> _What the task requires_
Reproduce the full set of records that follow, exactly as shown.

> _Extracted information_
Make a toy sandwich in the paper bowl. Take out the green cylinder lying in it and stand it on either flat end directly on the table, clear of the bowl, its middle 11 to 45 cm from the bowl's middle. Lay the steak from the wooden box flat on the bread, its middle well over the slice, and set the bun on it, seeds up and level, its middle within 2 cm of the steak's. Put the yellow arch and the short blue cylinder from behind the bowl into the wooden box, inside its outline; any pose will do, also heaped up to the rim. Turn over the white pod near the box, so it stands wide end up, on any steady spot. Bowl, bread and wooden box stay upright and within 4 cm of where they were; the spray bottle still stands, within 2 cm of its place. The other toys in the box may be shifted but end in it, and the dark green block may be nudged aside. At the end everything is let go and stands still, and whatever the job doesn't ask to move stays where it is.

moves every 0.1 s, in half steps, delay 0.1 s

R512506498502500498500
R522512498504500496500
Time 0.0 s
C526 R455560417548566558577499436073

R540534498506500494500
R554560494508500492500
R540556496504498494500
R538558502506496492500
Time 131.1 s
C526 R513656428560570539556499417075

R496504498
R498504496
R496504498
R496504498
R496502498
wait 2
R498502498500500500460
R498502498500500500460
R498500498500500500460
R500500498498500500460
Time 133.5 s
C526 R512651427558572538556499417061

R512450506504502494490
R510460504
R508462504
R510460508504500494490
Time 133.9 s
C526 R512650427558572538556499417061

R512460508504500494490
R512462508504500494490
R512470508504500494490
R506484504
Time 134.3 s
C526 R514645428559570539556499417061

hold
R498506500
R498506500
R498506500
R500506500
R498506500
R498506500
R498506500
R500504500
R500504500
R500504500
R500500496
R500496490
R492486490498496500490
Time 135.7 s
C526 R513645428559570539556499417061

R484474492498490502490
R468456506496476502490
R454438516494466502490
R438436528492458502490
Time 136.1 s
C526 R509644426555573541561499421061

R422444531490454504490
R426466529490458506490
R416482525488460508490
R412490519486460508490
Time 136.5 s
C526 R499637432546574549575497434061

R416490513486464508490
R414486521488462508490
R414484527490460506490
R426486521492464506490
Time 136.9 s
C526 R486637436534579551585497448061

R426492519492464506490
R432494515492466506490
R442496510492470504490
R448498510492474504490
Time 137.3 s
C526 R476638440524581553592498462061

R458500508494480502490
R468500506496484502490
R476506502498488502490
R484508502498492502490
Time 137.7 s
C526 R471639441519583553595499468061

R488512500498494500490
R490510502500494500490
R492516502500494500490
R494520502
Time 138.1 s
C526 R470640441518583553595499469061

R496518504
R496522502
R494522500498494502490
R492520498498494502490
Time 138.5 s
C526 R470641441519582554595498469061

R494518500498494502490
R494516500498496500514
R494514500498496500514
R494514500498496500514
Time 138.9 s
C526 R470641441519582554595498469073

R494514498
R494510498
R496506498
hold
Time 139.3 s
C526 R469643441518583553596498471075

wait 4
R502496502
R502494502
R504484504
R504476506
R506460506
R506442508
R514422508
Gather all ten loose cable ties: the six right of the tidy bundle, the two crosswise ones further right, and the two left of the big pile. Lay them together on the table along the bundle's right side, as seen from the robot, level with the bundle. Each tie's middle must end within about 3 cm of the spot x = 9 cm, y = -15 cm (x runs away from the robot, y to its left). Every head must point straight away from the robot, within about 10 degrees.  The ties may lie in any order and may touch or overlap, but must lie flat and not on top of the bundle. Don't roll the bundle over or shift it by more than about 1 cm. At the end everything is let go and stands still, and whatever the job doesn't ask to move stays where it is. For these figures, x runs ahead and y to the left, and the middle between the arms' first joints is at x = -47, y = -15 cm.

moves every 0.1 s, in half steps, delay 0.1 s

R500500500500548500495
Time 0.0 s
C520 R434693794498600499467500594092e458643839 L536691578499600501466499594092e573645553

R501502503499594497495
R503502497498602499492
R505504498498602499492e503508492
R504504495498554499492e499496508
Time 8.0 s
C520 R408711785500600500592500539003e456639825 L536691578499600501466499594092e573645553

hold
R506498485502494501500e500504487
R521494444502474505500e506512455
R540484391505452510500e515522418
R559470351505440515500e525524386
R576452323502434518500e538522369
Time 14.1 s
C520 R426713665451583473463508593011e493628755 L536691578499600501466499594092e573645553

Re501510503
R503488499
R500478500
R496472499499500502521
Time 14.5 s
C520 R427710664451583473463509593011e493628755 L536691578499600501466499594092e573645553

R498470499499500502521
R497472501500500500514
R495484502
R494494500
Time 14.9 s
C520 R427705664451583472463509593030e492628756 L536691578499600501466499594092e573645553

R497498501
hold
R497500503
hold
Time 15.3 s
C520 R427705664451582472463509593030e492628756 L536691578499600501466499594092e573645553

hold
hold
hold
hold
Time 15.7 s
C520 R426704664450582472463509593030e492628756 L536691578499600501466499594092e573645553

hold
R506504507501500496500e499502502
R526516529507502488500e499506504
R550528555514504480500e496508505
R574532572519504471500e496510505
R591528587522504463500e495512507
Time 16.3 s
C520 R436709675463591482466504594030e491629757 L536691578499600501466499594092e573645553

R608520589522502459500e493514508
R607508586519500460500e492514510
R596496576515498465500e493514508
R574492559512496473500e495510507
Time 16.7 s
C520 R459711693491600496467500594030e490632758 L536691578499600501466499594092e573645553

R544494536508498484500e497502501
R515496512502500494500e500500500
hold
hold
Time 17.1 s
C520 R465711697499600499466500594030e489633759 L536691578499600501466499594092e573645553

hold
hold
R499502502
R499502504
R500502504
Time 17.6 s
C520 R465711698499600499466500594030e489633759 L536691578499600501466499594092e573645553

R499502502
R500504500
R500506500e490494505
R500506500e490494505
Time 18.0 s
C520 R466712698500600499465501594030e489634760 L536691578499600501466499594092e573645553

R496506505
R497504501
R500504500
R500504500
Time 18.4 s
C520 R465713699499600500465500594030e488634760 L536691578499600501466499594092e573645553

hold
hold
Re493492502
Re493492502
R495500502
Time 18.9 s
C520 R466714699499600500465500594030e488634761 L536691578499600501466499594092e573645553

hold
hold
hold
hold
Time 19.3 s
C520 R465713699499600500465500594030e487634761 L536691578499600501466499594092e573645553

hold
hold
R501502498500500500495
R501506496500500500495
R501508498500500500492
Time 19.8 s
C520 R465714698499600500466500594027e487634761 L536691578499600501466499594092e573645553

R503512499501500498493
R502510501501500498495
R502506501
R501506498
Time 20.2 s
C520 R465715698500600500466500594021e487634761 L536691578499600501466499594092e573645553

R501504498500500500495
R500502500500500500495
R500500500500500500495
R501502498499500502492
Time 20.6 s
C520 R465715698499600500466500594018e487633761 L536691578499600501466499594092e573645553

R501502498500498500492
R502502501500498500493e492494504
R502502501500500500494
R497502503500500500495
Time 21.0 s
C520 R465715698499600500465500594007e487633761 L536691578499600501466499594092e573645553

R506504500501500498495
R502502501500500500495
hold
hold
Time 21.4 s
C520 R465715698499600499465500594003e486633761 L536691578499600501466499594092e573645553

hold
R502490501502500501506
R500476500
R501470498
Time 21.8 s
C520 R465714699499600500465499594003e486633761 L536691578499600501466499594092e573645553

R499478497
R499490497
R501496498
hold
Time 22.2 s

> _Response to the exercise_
Make a toy sandwich in the paper bowl. Take out the green cylinder lying in it and stand it on either flat end directly on the table, clear of the bowl, its middle 11 to 45 cm from the bowl's middle. Lay the steak from the wooden box flat on the bread, its middle well over the slice, and set the bun on it, seeds up and level, its middle within 2 cm of the steak's. Put the yellow arch and the short blue cylinder from behind the bowl into the wooden box, inside its outline; any pose will do, also heaped up to the rim. Turn over the white pod near the box, so it stands wide end up, on any steady spot. Bowl, bread and wooden box stay upright and within 4 cm of where they were; the spray bottle still stands, within 2 cm of its place. The other toys in the box may be shifted but end in it, and the dark green block may be nudged aside. At the end everything is let go and stands still, and whatever the job doesn't ask to move stays where it is.

moves every 0.1 s, in half steps, delay 0.1 s

R512506498502500498500
R522512498504500496500
Time 0.0 s
C526 R455560417548566558577499436073

R540534498506500494500
R554560494508500492500
R540556496504498494500
R538558502506496492500
Time 131.1 s
C526 R513656428560570539556499417075

R496504498
R498504496
R496504498
R496504498
R496502498
wait 2
R498502498500500500460
R498502498500500500460
R498500498500500500460
R500500498498500500460
Time 133.5 s
C526 R512651427558572538556499417061

R512450506504502494490
R510460504
R508462504
R510460508504500494490
Time 133.9 s
C526 R512650427558572538556499417061

R512460508504500494490
R512462508504500494490
R512470508504500494490
R506484504
Time 134.3 s
C526 R514645428559570539556499417061

hold
R498506500
R498506500
R498506500
R500506500
R498506500
R498506500
R498506500
R500504500
R500504500
R500504500
R500500496
R500496490
R492486490498496500490
Time 135.7 s
C526 R513645428559570539556499417061

R484474492498490502490
R468456506496476502490
R454438516494466502490
R438436528492458502490
Time 136.1 s
C526 R509644426555573541561499421061

R422444531490454504490
R426466529490458506490
R416482525488460508490
R412490519486460508490
Time 136.5 s
C526 R499637432546574549575497434061

R416490513486464508490
R414486521488462508490
R414484527490460506490
R426486521492464506490
Time 136.9 s
C526 R486637436534579551585497448061

R426492519492464506490
R432494515492466506490
R442496510492470504490
R448498510492474504490
Time 137.3 s
C526 R476638440524581553592498462061

R458500508494480502490
R468500506496484502490
R476506502498488502490
R484508502498492502490
Time 137.7 s
C526 R471639441519583553595499468061

R488512500498494500490
R490510502500494500490
R492516502500494500490
R494520502
Time 138.1 s
C526 R470640441518583553595499469061

R496518504
R496522502
R494522500498494502490
R492520498498494502490
Time 138.5 s
C526 R470641441519582554595498469061

R494518500498494502490
R494516500498496500514
R494514500498496500514
R494514500498496500514
Time 138.9 s
C526 R470641441519582554595498469073

R494514498
R494510498
R496506498
hold
Time 139.3 s
C526 R469643441518583553596498471075

wait 4
R502496502
R502494502
R504484504
R504476506
R506460506
R506442508
R514422508
Gather all ten loose cable ties: the six right of the tidy bundle, the two crosswise ones further right, and the two left of the big pile. Lay them together on the table along the bundle's right side, as seen from the robot, level with the bundle. Each tie's middle must end within about 3 cm of the spot x = 9 cm, y = -15 cm (x runs away from the robot, y to its left). Every head must point straight away from the robot, within about 10 degrees.  The ties may lie in any order and may touch or overlap, but must lie flat and not on top of the bundle. Don't roll the bundle over or shift it by more than about 1 cm. At the end everything is let go and stands still, and whatever the job doesn't ask to move stays where it is. For these figures, x runs ahead and y to the left, and the middle between the arms' first joints is at x = -47, y = -15 cm.

moves every 0.1 s, in half steps, delay 0.1 s

R500500500500548500495
Time 0.0 s
C520 R434693794498600499467500594092e458643839 L536691578499600501466499594092e573645553

R501502503499594497495
R503502497498602499492
R505504498498602499492e503508492
R504504495498554499492e499496508
Time 8.0 s
C520 R408711785500600500592500539003e456639825 L536691578499600501466499594092e573645553

hold
R506498485502494501500e500504487
R521494444502474505500e506512455
R540484391505452510500e515522418
R559470351505440515500e525524386
R576452323502434518500e538522369
Time 14.1 s
C520 R426713665451583473463508593011e493628755 L536691578499600501466499594092e573645553

Re501510503
R503488499
R500478500
R496472499499500502521
Time 14.5 s
C520 R427710664451583473463509593011e493628755 L536691578499600501466499594092e573645553

R498470499499500502521
R497472501500500500514
R495484502
R494494500
Time 14.9 s
C520 R427705664451583472463509593030e492628756 L536691578499600501466499594092e573645553

R497498501
hold
R497500503
hold
Time 15.3 s
C520 R427705664451582472463509593030e492628756 L536691578499600501466499594092e573645553

hold
hold
hold
hold
Time 15.7 s
C520 R426704664450582472463509593030e492628756 L536691578499600501466499594092e573645553

hold
R506504507501500496500e499502502
R526516529507502488500e499506504
R550528555514504480500e496508505
R574532572519504471500e496510505
R591528587522504463500e495512507
Time 16.3 s
C520 R436709675463591482466504594030e491629757 L536691578499600501466499594092e573645553

R608520589522502459500e493514508
R607508586519500460500e492514510
R596496576515498465500e493514508
R574492559512496473500e495510507
Time 16.7 s
C520 R459711693491600496467500594030e490632758 L536691578499600501466499594092e573645553

R544494536508498484500e497502501
R515496512502500494500e500500500
hold
hold
Time 17.1 s
C520 R465711697499600499466500594030e489633759 L536691578499600501466499594092e573645553

hold
hold
R499502502
R499502504
R500502504
Time 17.6 s
C520 R465711698499600499466500594030e489633759 L536691578499600501466499594092e573645553

R499502502
R500504500
R500506500e490494505
R500506500e490494505
Time 18.0 s
C520 R466712698500600499465501594030e489634760 L536691578499600501466499594092e573645553

R496506505
R497504501
R500504500
R500504500
Time 18.4 s
C520 R465713699499600500465500594030e488634760 L536691578499600501466499594092e573645553

hold
hold
Re493492502
Re493492502
R495500502
Time 18.9 s
C520 R466714699499600500465500594030e488634761 L536691578499600501466499594092e573645553

hold
hold
hold
hold
Time 19.3 s
C520 R465713699499600500465500594030e487634761 L536691578499600501466499594092e573645553

hold
hold
R501502498500500500495
R501506496500500500495
R501508498500500500492
Time 19.8 s
C520 R465714698499600500466500594027e487634761 L536691578499600501466499594092e573645553

R503512499501500498493
R502510501501500498495
R502506501
R501506498
Time 20.2 s
C520 R465715698500600500466500594021e487634761 L536691578499600501466499594092e573645553

R501504498500500500495
R500502500500500500495
R500500500500500500495
R501502498499500502492
Time 20.6 s
C520 R465715698499600500466500594018e487633761 L536691578499600501466499594092e573645553

R501502498500498500492
R502502501500498500493e492494504
R502502501500500500494
R497502503500500500495
Time 21.0 s
C520 R465715698499600500465500594007e487633761 L536691578499600501466499594092e573645553

R506504500501500498495
R502502501500500500495
hold
hold
Time 21.4 s
C520 R465715698499600499465500594003e486633761 L536691578499600501466499594092e573645553

hold
R502490501502500501506
R500476500
R501470498
Time 21.8 s
C520 R465714699499600500465499594003e486633761 L536691578499600501466499594092e573645553

R499478497
R499490497
R501496498
hold
Time 22.2 s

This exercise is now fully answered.